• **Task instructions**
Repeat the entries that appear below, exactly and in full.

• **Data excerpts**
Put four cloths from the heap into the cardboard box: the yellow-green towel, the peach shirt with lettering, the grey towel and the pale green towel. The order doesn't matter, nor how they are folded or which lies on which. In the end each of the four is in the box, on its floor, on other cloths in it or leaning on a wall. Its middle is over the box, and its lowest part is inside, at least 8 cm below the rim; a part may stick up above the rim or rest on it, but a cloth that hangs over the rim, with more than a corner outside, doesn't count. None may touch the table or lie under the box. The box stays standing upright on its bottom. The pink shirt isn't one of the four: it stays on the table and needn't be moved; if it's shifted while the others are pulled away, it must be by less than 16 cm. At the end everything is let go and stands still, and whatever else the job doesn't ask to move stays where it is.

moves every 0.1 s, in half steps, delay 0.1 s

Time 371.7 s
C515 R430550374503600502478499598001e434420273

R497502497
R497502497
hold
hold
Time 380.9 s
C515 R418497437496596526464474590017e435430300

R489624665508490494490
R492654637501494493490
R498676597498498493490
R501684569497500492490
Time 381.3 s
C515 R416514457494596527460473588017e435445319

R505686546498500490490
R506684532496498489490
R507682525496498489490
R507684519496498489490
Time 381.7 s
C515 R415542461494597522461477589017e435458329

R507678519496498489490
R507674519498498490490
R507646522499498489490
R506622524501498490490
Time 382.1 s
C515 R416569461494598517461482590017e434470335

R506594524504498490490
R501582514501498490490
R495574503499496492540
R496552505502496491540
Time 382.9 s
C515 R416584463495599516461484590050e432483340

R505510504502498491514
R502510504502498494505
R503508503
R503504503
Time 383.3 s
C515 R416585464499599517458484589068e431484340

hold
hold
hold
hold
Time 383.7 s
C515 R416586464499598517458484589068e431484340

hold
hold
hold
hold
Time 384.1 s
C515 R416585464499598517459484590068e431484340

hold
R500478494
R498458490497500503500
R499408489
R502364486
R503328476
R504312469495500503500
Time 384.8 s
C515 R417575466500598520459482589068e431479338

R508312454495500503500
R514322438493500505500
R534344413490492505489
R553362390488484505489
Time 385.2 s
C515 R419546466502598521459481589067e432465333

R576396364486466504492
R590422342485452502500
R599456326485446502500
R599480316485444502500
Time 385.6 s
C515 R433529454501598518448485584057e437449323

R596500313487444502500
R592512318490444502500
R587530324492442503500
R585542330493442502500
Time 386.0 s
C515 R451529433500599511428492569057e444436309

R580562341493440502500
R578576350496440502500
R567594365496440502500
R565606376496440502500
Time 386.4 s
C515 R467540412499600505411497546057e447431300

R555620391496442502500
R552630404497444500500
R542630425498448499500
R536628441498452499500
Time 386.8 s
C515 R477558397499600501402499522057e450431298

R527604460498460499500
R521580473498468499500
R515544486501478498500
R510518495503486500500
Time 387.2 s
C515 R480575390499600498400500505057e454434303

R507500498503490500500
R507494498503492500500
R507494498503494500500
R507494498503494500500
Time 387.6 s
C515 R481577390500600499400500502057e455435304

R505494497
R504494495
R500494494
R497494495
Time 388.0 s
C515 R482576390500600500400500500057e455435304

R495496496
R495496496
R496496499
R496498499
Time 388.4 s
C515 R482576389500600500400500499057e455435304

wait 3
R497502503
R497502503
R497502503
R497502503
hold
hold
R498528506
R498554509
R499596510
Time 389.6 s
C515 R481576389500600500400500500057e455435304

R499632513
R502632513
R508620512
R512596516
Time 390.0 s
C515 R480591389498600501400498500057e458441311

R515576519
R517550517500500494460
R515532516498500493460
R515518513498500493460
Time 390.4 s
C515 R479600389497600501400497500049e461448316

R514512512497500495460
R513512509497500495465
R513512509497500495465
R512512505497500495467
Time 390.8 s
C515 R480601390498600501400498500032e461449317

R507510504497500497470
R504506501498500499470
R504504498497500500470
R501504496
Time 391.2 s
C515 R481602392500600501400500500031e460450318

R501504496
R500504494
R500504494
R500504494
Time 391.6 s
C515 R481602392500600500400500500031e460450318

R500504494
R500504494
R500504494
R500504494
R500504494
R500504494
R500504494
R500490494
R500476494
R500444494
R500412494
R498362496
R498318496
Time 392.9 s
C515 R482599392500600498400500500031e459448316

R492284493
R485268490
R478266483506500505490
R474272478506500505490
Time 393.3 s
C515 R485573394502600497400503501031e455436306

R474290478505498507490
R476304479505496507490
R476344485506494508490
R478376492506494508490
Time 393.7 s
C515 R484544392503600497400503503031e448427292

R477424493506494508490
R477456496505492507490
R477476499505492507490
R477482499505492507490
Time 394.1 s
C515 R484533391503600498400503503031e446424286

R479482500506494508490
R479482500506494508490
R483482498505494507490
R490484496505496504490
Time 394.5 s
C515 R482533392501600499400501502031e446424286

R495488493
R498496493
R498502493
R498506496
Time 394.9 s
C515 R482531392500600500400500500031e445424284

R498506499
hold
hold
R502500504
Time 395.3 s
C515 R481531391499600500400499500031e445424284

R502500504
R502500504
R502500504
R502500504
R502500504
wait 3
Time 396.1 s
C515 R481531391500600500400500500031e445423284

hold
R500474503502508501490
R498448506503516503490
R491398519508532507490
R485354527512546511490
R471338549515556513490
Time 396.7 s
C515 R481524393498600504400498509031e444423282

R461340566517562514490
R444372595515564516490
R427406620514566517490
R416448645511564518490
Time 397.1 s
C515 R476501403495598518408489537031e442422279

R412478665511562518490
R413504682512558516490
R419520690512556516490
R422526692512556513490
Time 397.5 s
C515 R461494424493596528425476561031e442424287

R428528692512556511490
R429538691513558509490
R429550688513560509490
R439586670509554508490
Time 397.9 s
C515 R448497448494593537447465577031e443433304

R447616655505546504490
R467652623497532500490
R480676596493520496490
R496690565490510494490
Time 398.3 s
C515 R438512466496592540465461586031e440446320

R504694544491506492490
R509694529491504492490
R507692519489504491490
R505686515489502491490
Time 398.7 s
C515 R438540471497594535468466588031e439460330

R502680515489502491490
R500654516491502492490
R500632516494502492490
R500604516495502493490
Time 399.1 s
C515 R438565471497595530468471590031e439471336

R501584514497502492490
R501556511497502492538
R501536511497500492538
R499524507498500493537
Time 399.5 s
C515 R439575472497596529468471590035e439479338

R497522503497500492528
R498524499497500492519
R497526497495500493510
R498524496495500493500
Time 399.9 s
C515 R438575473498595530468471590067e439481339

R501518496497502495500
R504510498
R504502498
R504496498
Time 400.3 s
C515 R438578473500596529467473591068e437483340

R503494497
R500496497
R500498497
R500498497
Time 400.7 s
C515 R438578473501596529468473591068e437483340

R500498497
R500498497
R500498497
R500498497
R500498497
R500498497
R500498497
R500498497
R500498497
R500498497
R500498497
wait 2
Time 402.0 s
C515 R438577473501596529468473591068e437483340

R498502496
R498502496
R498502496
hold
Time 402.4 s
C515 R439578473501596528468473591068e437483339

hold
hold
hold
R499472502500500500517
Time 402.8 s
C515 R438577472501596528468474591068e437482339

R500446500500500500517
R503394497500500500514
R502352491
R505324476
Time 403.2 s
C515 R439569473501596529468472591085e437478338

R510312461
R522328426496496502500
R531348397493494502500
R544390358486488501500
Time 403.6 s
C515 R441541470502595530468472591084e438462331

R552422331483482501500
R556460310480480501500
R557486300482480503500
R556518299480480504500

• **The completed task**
Put four cloths from the heap into the cardboard box: the yellow-green towel, the peach shirt with lettering, the grey towel and the pale green towel. The order doesn't matter, nor how they are folded or which lies on which. In the end each of the four is in the box, on its floor, on other cloths in it or leaning on a wall. Its middle is over the box, and its lowest part is inside, at least 8 cm below the rim; a part may stick up above the rim or rest on it, but a cloth that hangs over the rim, with more than a corner outside, doesn't count. None may touch the table or lie under the box. The box stays standing upright on its bottom. The pink shirt isn't one of the four: it stays on the table and needn't be moved; if it's shifted while the others are pulled away, it must be by less than 16 cm. At the end everything is let go and stands still, and whatever else the job doesn't ask to move stays where it is.

moves every 0.1 s, in half steps, delay 0.1 s

Time 371.7 s
C515 R430550374503600502478499598001e434420273

R497502497
R497502497
hold
hold
Time 380.9 s
C515 R418497437496596526464474590017e435430300

R489624665508490494490
R492654637501494493490
R498676597498498493490
R501684569497500492490
Time 381.3 s
C515 R416514457494596527460473588017e435445319

R505686546498500490490
R506684532496498489490
R507682525496498489490
R507684519496498489490
Time 381.7 s
C515 R415542461494597522461477589017e435458329

R507678519496498489490
R507674519498498490490
R507646522499498489490
R506622524501498490490
Time 382.1 s
C515 R416569461494598517461482590017e434470335

R506594524504498490490
R501582514501498490490
R495574503499496492540
R496552505502496491540
Time 382.9 s
C515 R416584463495599516461484590050e432483340

R505510504502498491514
R502510504502498494505
R503508503
R503504503
Time 383.3 s
C515 R416585464499599517458484589068e431484340

hold
hold
hold
hold
Time 383.7 s
C515 R416586464499598517458484589068e431484340

hold
hold
hold
hold
Time 384.1 s
C515 R416585464499598517459484590068e431484340

hold
R500478494
R498458490497500503500
R499408489
R502364486
R503328476
R504312469495500503500
Time 384.8 s
C515 R417575466500598520459482589068e431479338

R508312454495500503500
R514322438493500505500
R534344413490492505489
R553362390488484505489
Time 385.2 s
C515 R419546466502598521459481589067e432465333

R576396364486466504492
R590422342485452502500
R599456326485446502500
R599480316485444502500
Time 385.6 s
C515 R433529454501598518448485584057e437449323

R596500313487444502500
R592512318490444502500
R587530324492442503500
R585542330493442502500
Time 386.0 s
C515 R451529433500599511428492569057e444436309

R580562341493440502500
R578576350496440502500
R567594365496440502500
R565606376496440502500
Time 386.4 s
C515 R467540412499600505411497546057e447431300

R555620391496442502500
R552630404497444500500
R542630425498448499500
R536628441498452499500
Time 386.8 s
C515 R477558397499600501402499522057e450431298

R527604460498460499500
R521580473498468499500
R515544486501478498500
R510518495503486500500
Time 387.2 s
C515 R480575390499600498400500505057e454434303

R507500498503490500500
R507494498503492500500
R507494498503494500500
R507494498503494500500
Time 387.6 s
C515 R481577390500600499400500502057e455435304

R505494497
R504494495
R500494494
R497494495
Time 388.0 s
C515 R482576390500600500400500500057e455435304

R495496496
R495496496
R496496499
R496498499
Time 388.4 s
C515 R482576389500600500400500499057e455435304

wait 3
R497502503
R497502503
R497502503
R497502503
hold
hold
R498528506
R498554509
R499596510
Time 389.6 s
C515 R481576389500600500400500500057e455435304

R499632513
R502632513
R508620512
R512596516
Time 390.0 s
C515 R480591389498600501400498500057e458441311

R515576519
R517550517500500494460
R515532516498500493460
R515518513498500493460
Time 390.4 s
C515 R479600389497600501400497500049e461448316

R514512512497500495460
R513512509497500495465
R513512509497500495465
R512512505497500495467
Time 390.8 s
C515 R480601390498600501400498500032e461449317

R507510504497500497470
R504506501498500499470
R504504498497500500470
R501504496
Time 391.2 s
C515 R481602392500600501400500500031e460450318

R501504496
R500504494
R500504494
R500504494
Time 391.6 s
C515 R481602392500600500400500500031e460450318

R500504494
R500504494
R500504494
R500504494
R500504494
R500504494
R500504494
R500490494
R500476494
R500444494
R500412494
R498362496
R498318496
Time 392.9 s
C515 R482599392500600498400500500031e459448316

R492284493
R485268490
R478266483506500505490
R474272478506500505490
Time 393.3 s
C515 R485573394502600497400503501031e455436306

R474290478505498507490
R476304479505496507490
R476344485506494508490
R478376492506494508490
Time 393.7 s
C515 R484544392503600497400503503031e448427292

R477424493506494508490
R477456496505492507490
R477476499505492507490
R477482499505492507490
Time 394.1 s
C515 R484533391503600498400503503031e446424286

R479482500506494508490
R479482500506494508490
R483482498505494507490
R490484496505496504490
Time 394.5 s
C515 R482533392501600499400501502031e446424286

R495488493
R498496493
R498502493
R498506496
Time 394.9 s
C515 R482531392500600500400500500031e445424284

R498506499
hold
hold
R502500504
Time 395.3 s
C515 R481531391499600500400499500031e445424284

R502500504
R502500504
R502500504
R502500504
R502500504
wait 3
Time 396.1 s
C515 R481531391500600500400500500031e445423284

hold
R500474503502508501490
R498448506503516503490
R491398519508532507490
R485354527512546511490
R471338549515556513490
Time 396.7 s
C515 R481524393498600504400498509031e444423282

R461340566517562514490
R444372595515564516490
R427406620514566517490
R416448645511564518490
Time 397.1 s
C515 R476501403495598518408489537031e442422279

R412478665511562518490
R413504682512558516490
R419520690512556516490
R422526692512556513490
Time 397.5 s
C515 R461494424493596528425476561031e442424287

R428528692512556511490
R429538691513558509490
R429550688513560509490
R439586670509554508490
Time 397.9 s
C515 R448497448494593537447465577031e443433304

R447616655505546504490
R467652623497532500490
R480676596493520496490
R496690565490510494490
Time 398.3 s
C515 R438512466496592540465461586031e440446320

R504694544491506492490
R509694529491504492490
R507692519489504491490
R505686515489502491490
Time 398.7 s
C515 R438540471497594535468466588031e439460330

R502680515489502491490
R500654516491502492490
R500632516494502492490
R500604516495502493490
Time 399.1 s
C515 R438565471497595530468471590031e439471336

R501584514497502492490
R501556511497502492538
R501536511497500492538
R499524507498500493537
Time 399.5 s
C515 R439575472497596529468471590035e439479338

R497522503497500492528
R498524499497500492519
R497526497495500493510
R498524496495500493500
Time 399.9 s
C515 R438575473498595530468471590067e439481339

R501518496497502495500
R504510498
R504502498
R504496498
Time 400.3 s
C515 R438578473500596529467473591068e437483340

R503494497
R500496497
R500498497
R500498497
Time 400.7 s
C515 R438578473501596529468473591068e437483340

R500498497
R500498497
R500498497
R500498497
R500498497
R500498497
R500498497
R500498497
R500498497
R500498497
R500498497
wait 2
Time 402.0 s
C515 R438577473501596529468473591068e437483340

R498502496
R498502496
R498502496
hold
Time 402.4 s
C515 R439578473501596528468473591068e437483339

hold
hold
hold
R499472502500500500517
Time 402.8 s
C515 R438577472501596528468474591068e437482339

R500446500500500500517
R503394497500500500514
R502352491
R505324476
Time 403.2 s
C515 R439569473501596529468472591085e437478338

R510312461
R522328426496496502500
R531348397493494502500
R544390358486488501500
Time 403.6 s
C515 R441541470502595530468472591084e438462331

R552422331483482501500
R556460310480480501500
R557486300482480503500
R556518299480480504500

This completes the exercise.